People are emptying pharmacy shelves of an over-the-counter heartburn drug in the hopes that it might fight the novel coronavirus — before researchers have completed a trial of it for that use.
After reports about a clinical trial of famotidine, the active ingredient in Pepcid, a best-selling antacid, for coronavirus patients at the Feinstein Institutes for Medical Research at Northwell Health, the drug was sold out or in low stock at most major retailers online Monday and Tuesday. Walgreens and CVS told The Washington Post that they have seen a run on the heartburn medicine and are working to resupply.
The heartburn drug sparsity is the hit on the country’s drug supply amid a pandemic that has infected 1 million people in the United States and threatened to expose many more. Like hydroxychloroquine, which was in short supply after being touted by President Donald Trump during White House briefings as a potential “game-changer” coronavirus treatment, famotidine has proven uses and patients who need the drug for those purposes. But because it is being tested by researchers, people are preemptively stocking up — even though experts advise that the drug is unproven as a coronavirus treatment
The clinical trial using the drug, which was first reported by Science Magazine, began April 7 and has been largely under wraps to ensure that the drug was in supply for other uses.

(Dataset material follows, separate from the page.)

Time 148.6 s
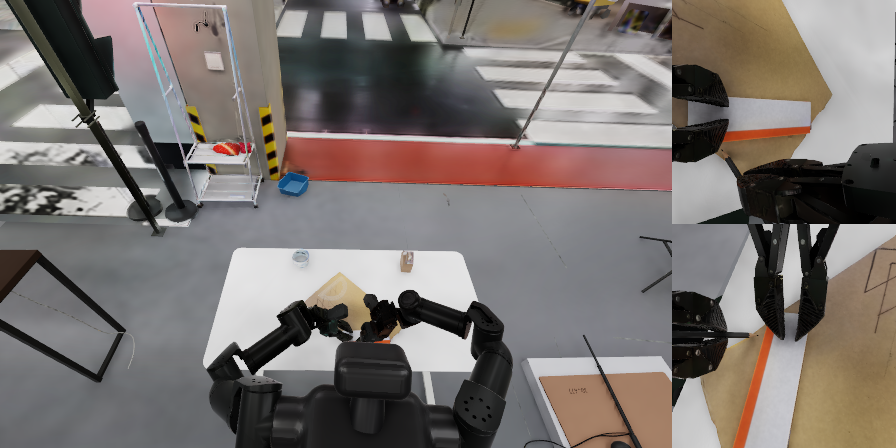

“If we talked about this to the wrong people or too soon, the drug supply would be gone,” Kevin Tracey, a former neurosurgeon in charge of the hospital system’s research, told Science Magazine.

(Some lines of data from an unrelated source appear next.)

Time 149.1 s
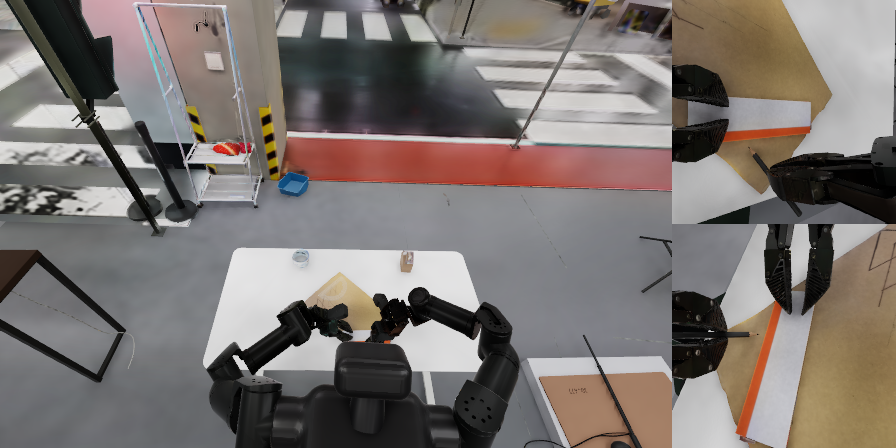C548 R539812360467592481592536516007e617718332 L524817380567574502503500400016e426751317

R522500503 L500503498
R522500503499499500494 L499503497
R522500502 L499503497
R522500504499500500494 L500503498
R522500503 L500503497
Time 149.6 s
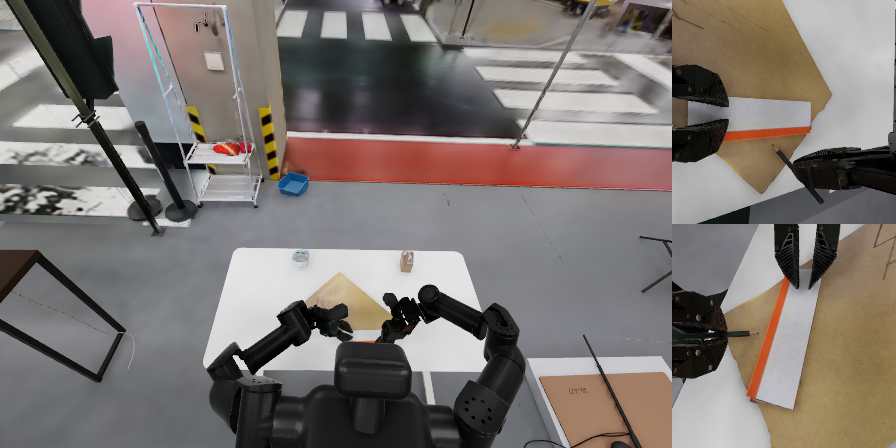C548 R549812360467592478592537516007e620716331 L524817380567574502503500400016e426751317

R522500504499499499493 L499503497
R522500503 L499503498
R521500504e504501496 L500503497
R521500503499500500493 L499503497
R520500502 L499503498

Researchers are administering nine times the amount of famotidine intravenously that someone would usually take to treat heartburn to at least 187 coronavirus patients in critical status. Northwell Health CEO Michael Dowling told CNBC on Tuesday that he expects in “the next two weeks or so” that there will be “potential results to be able to tell whether it’s working or not.”
Since the news of the study, online retailers were largely sold out Monday and Tuesday, and Walgreens and CVS reported shortages.

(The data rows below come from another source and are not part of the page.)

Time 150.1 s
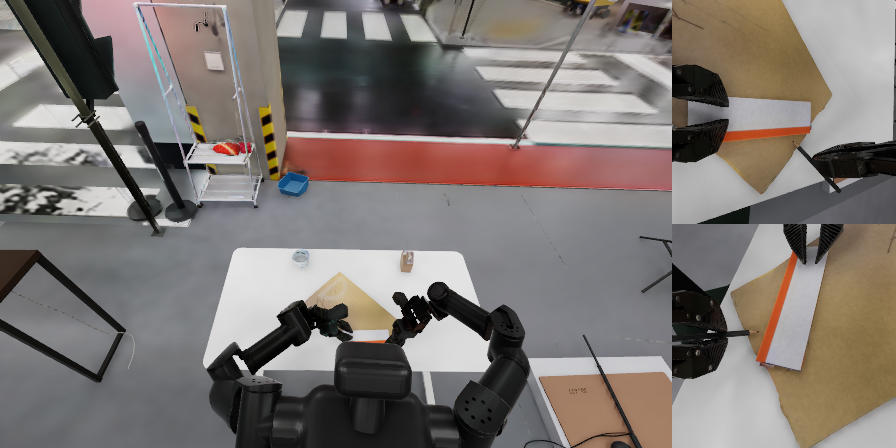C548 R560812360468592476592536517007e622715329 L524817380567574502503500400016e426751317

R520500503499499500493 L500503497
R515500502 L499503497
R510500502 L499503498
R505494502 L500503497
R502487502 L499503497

“We’re closely monitoring the situation, and continue to work with our supplier partners to best meet the needs of our patients,” Walgreens spokeswoman Emily Hartwig-Mekstan said in an email.
Mike DeAngelis, a spokesman for CVS, said that the pandemic had deepened an existing dearth of the drug, after a recent recall of Zantac and ranitidine products had also impacted supply.
The Food and Drug Administration was already wary of shortage of the critical ingredients in most drugs, which are overwhelmingly made in China, where the virus originated. After there was a shortage of two anti-malarial drugs touted by Trump during White House briefings as a potential “game-changer” coronavirus treatment, without definitive evidence that the drugs were effective for that use and without approval from the Food and Drug Administration, experts worry about a shortage of the heartburn medicine, which is more accessible because it’s sold over the counter.
The hydroxychloroquine shortage threatened lupus and rheumatoid arthritis patients who depend on those drugs to alleviate symptoms of inflammation, including preventing organ damage in lupus patients, David Margraf, pharmaceutical research scientist and member of the Resilient Drug Supply Project team at the Center for Infectious Disease Research and Policy, told The Post.
“Anytime there’s a purported treatment, especially since it’s over the counter, people are going to grab it,” Margraf said.
Margraf said that pandemic-caused shortages come on top of already critical concerns. His team found that about 60 of 156 drugs used in acute care — which, if unavailable for a few hours or days, can lead to increased fatalities — were already affected by shortages before the emergence of the virus.
While the drug’s use for heartburn isn’t critical, the over-the-counter medicine has other purposes. Famotidine can be used in emergency rooms as part of a treatment regimen for allergic reactions or in intensive care units for stress ulcer prophylaxis, Bryan D. Hayes, pharmacist for Massachusetts General Hospital’s Department of Emergency Medicine and Harvard University assistant professor, told The Post.
“It’s on our watch list,” Hayes wrote in an email. “So, there is a concern, but right now my hospital is okay. Other hospitals may be in a different boat depending on the resources they have to handle drug shortages and their contracts/ability to procure when supply is limited.”